La ciencia de acabar con el guayabo / Historias del cosmos

La ciencia de acabar con el guayabo / Historias del cosmos

Estamos en una época del año que trae dolores de cabeza. La causa: excesos en el consumo de alcohol.

excesos en comida

Los excesos en comida y licor, e incluso el corre corre de las fechas, desencadenan malestares como el guayabo, la indigestión, la intoxicación, las quemaduras y las típicas metidas de pata.

Foto:

Ilustración Fernán Pérez

28 de diciembre 2017 , 10:42 p.m.

Estamos en una de las épocas del año que traen más dolores de cabeza. La causa son los excesos en el consumo de alcohol, que conllevan la veisalgia, comúnmente conocida como guayabo o resaca. Los desagradables síntomas se sufren desde hace mucho tiempo, pues el consumo de alcohol habría comenzado cuando el ser humano aún no existía, en ancestros comunes con chimpancés y gorilas que vivieron hace 10 millones de años.

Desde la ciencia se ha intentado acabar con este habitual y fastidioso problema. Entre los que se emborracharon en pro de encontrar la cura para el guayabo está Humphry Davy, uno de los más grandes científicos del siglo XVIII.

Apasionado por la química, Davy había descubierto algunos de los elementos químicos más reconocidos de la tabla periódica, como el sodio, el potasio, el magnesio, el cloro, el litio y el calcio. A sus escasos 23 años se comenzaron a popularizar las espectaculares conferencias de divulgación científica que realizaba en Londres, para las cuales se pagaban cifras de hasta 1.500 dólares por asistir, y que generaban problemas de tráfico en los alrededores de la Royal Institution, en donde tenían lugar.

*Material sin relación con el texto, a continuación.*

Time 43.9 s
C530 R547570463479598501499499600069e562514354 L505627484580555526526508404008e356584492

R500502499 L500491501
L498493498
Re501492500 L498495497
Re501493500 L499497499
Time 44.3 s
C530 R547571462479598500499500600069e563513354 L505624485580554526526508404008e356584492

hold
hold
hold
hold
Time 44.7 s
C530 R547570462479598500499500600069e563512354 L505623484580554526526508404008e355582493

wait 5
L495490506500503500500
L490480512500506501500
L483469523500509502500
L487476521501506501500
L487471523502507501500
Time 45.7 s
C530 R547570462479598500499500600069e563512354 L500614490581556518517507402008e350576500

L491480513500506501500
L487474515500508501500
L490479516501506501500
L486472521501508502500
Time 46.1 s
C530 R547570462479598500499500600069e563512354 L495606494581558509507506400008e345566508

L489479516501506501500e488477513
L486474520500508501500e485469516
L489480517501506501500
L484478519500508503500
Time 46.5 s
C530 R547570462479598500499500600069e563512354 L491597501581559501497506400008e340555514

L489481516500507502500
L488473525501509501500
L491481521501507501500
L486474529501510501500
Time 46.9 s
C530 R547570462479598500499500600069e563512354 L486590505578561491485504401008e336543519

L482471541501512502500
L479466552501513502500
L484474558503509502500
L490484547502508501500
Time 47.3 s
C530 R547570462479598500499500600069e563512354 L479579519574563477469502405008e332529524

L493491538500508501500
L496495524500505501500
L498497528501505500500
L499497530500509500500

Davy realizó experimentos con el óxido nitroso o monóxido de dinitrógeno (N2O), un peculiar gas que se establecía como uno de los más prometedores para el Instituto Neumático Médico. Este instituto fue fundado a finales del siglo XVIII con el objetivo de tratar todo tipo de enfermedades mediante gases, y Davy fue encargado del manejo y la producción de los gases empleados.

El óxido nitroso se popularizó desde su descubrimiento, en 1775, por producir estados de euforia después de su inhalación, propiedad que llevó a denominarlo gas de la risa. Así mismo se notó que tenía propiedades analgésicas, por lo que fue empleado por dentistas y laboratorios farmacéuticos años después.

Humphry Davy pensó que podría ser útil para aliviar el guayabo y desarrolló una serie de experimentos en su laboratorio, y encontró una disminución en el malestar corporal después de estar horas en una cámara de gas inhalándolo. En varias oportunidades, los experimentos con algunos gases nocivos casi le cuestan la vida.

Más allá de su uso como analgésico y anestésico ocasional, también se emplea como oxidante en motores de carros de carreras y cohetes, para que funcionen a la máxima potencia. Y de aliviar el dolor de cabeza, el gas de la risa pasó a convertirse en todo un dolor de cabeza por ser un poderoso gas de efecto invernadero que en un siglo tendrá un efecto de calentamiento global aproximadamente 300 veces superior al del dióxido de carbono.

SANTIAGO VARGAS
Ph. D. en Astrofísica. Observatorio U. Nal.